Natural course of clinically localized prostate adenocarcinoma in men less than 70 years old.

作者信息

Adolfsson J, Carstensen J

机构信息

Department of Urology, Karolinska Hospital, Stockholm, Sweden.

出版信息

J Urol. 1991 Jul;146(1):96-8. doi: 10.1016/s0022-5347(17)37722-4.

Abstract

A total of 61 patients, less than 70 years old at diagnosis, with clinical stage T1-2, NX, M0, cytologically well or moderately differentiated prostate adenocarcinoma was prospectively included in a surveillance study. Median patient age was 63 years (range 38 to 69 years). Mean followup was 96 +/- 24 months.
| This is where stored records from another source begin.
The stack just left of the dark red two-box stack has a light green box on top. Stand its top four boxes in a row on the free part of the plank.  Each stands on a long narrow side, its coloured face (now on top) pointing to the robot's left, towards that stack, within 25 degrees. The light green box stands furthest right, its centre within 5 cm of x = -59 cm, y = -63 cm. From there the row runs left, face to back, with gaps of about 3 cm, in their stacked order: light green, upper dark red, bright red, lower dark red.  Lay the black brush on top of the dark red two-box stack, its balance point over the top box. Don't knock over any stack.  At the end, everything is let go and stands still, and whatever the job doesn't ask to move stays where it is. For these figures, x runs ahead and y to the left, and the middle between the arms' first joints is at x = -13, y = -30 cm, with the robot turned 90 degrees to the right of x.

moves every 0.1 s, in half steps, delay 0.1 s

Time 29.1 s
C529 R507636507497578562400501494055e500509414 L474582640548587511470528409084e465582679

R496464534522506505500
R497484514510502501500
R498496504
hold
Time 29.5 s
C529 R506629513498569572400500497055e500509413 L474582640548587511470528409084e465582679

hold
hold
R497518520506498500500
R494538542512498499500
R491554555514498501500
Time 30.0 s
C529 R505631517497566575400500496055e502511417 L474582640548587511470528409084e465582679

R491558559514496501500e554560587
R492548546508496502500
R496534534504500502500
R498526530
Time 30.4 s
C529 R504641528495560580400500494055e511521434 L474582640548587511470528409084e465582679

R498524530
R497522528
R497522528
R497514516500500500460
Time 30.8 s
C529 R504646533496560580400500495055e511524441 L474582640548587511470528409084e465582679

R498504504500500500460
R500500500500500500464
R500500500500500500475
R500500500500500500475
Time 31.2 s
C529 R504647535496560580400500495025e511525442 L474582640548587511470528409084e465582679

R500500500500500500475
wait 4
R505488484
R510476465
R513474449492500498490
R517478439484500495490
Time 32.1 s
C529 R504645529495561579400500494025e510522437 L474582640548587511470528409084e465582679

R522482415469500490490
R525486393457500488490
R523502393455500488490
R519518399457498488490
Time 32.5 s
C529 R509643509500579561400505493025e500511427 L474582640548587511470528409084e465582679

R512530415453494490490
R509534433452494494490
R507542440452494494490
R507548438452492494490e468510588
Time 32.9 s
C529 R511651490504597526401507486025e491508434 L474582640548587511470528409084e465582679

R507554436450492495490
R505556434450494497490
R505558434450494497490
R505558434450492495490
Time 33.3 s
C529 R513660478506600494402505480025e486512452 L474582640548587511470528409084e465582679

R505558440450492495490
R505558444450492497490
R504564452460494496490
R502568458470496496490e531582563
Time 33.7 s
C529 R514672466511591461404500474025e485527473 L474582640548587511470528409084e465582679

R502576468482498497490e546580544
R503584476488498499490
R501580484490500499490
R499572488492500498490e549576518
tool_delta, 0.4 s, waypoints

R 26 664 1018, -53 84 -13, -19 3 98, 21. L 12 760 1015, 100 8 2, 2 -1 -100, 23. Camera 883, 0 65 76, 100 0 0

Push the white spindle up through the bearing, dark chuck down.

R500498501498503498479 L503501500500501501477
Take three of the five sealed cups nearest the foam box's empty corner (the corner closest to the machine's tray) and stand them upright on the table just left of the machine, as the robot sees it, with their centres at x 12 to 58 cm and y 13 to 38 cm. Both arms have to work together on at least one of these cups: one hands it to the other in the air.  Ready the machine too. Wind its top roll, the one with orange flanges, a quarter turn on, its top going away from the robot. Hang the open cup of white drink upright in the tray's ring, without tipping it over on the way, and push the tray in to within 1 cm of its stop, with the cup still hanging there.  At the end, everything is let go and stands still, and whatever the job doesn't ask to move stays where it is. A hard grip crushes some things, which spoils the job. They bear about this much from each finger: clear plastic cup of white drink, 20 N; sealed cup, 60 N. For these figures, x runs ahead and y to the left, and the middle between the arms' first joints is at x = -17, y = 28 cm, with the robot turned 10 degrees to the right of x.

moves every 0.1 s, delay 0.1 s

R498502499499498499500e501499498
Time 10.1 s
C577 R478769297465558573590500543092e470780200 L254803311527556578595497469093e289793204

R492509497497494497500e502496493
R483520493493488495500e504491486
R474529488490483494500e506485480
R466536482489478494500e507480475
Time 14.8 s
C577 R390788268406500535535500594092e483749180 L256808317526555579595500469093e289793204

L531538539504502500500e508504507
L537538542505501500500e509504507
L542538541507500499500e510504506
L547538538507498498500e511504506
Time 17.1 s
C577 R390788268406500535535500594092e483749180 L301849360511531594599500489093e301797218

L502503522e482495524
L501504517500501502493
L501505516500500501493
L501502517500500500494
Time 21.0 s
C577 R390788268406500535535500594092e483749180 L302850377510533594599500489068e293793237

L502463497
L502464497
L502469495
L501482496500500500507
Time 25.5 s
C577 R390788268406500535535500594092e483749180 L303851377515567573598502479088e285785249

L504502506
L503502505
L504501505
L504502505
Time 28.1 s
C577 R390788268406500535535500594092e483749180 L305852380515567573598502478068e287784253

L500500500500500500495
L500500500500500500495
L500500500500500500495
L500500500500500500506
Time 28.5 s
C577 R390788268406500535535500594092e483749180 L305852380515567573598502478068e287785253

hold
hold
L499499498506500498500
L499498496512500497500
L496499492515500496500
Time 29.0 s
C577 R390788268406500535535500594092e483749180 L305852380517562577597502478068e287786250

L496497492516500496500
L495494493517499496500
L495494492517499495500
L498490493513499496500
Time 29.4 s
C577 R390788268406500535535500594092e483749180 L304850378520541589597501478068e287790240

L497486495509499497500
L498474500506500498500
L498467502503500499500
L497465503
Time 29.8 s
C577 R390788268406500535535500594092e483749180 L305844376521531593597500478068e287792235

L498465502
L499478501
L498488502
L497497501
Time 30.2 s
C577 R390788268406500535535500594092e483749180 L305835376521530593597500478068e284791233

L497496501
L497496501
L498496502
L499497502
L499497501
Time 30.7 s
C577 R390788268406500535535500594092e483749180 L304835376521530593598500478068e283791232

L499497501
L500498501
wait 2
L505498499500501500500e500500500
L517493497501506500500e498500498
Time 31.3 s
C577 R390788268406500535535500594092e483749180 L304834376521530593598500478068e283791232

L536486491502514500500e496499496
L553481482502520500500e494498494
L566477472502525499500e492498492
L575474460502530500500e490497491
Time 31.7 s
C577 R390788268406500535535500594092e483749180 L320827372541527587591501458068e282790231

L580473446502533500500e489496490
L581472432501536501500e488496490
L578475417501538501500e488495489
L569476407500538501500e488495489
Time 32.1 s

The probability of local progression to stage T3 disease after 5 and 10 years was 49 and 72%, respectively. The probability of metastases developing after 5 and 10 years was 8 and 23%, respectively. The probability of dying of prostate adenocarcinoma was 2 and 8%, respectively. Moderately differentiated cancer progressed locally significantly faster than well differentiated disease. The relative number of patients who had metastases or died of prostate adenocarcinoma found in our study was comparable to the relative numbers reported after radical prostatectomy and radiation therapy. Therefore, deferred therapy may be an alternative to active therapy in patients with clinically localized prostate adenocarcinoma and with a life expectancy of less than 10 years.

摘要

共有61例诊断时年龄小于70岁、临床分期为T1 - 2、NX、M0、细胞学分级为高分化或中分化的前列腺腺癌患者被前瞻性纳入一项监测研究。患者中位年龄为63岁(范围38至69岁)。平均随访时间为96±24个月。5年和10年后局部进展至T3期疾病的概率分别为49%和72%。5年和10年后发生转移的概率分别为8%和23%。死于前列腺腺癌的概率分别为2%和8%。中分化癌局部进展明显快于高分化疾病。在我们的研究中发现发生转移或死于前列腺腺癌的患者相对数量与前列腺癌根治术和放疗后报告的相对数量相当。因此,对于临床局限性前列腺腺癌且预期寿命小于10年的患者,延迟治疗可能是积极治疗的一种替代方案。